Abstract
This thesis addresses selected aspects of cluster analysis, mainly for microarray data, that include: distance measures for clustering, measures for clustering comparison, estimation of the number of clusters and generation of multiple clustering solutions for a given data set.
The primary contribution of this thesis is a comprehensive investigation of the class of information theoretic measures for clustering comparison. These measures are widely employed in the clustering literature, but their applications have been somewhat scattered in our observation. As clustering comparison plays a very important role in contemporary clustering research, our work provides insight on how to choose a suitable measure to suit particular needs. We propose the Normalized Information Distance, a normalized, true metric on the space of clusterings, as a general clustering comparison measure, and the Adjusted Mutual Information, a corrected-for-chance version of the popular Normalized Mutual Information, as a measure for data with few data items relative to the number of clusters, such as in the problem of microarray sample clustering. We then demonstrate the usefulness of the proposed measures in estimating the number of clusters in microarray data via a novel index that we have developed, namely the Consensus Index, which assesses the stability of the clustering structure obtained with regard to each candidate number of clusters.

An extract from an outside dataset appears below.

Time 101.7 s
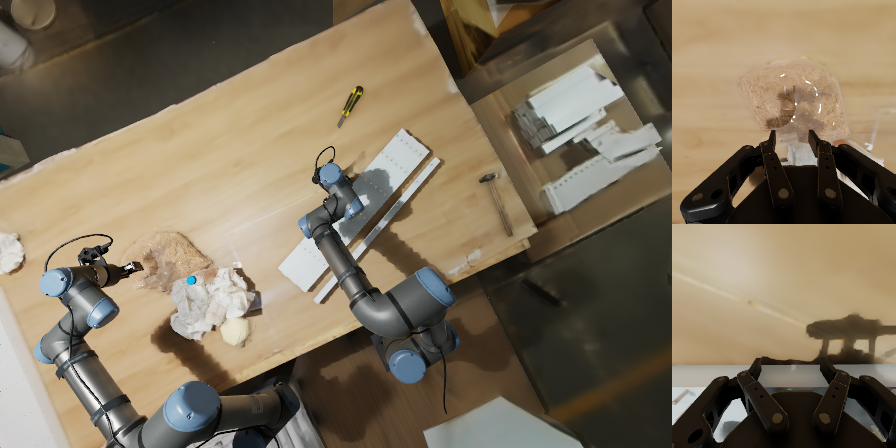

Additionally, this thesis provides the theoretical and empirical justification for using the information theoretic based Kullback-Leibler divergence for microarray data clustering, complementing previous research that showed interesting connections between the KL divergence and biological phenomena. This was accomplished by comparing the KL divergence to the more popular normalized squared Euclidean distance, within the frameworks of Bregman clustering and GlobalRSC, a novel shared-neighbor similarity clustering formulation that we develop. We also present minCEntropy, a novel information theoretic clustering formulation for discovering alternative clusterings of a given data set, which performs competitively with existing methods for alternative clustering for a variety of different data sets.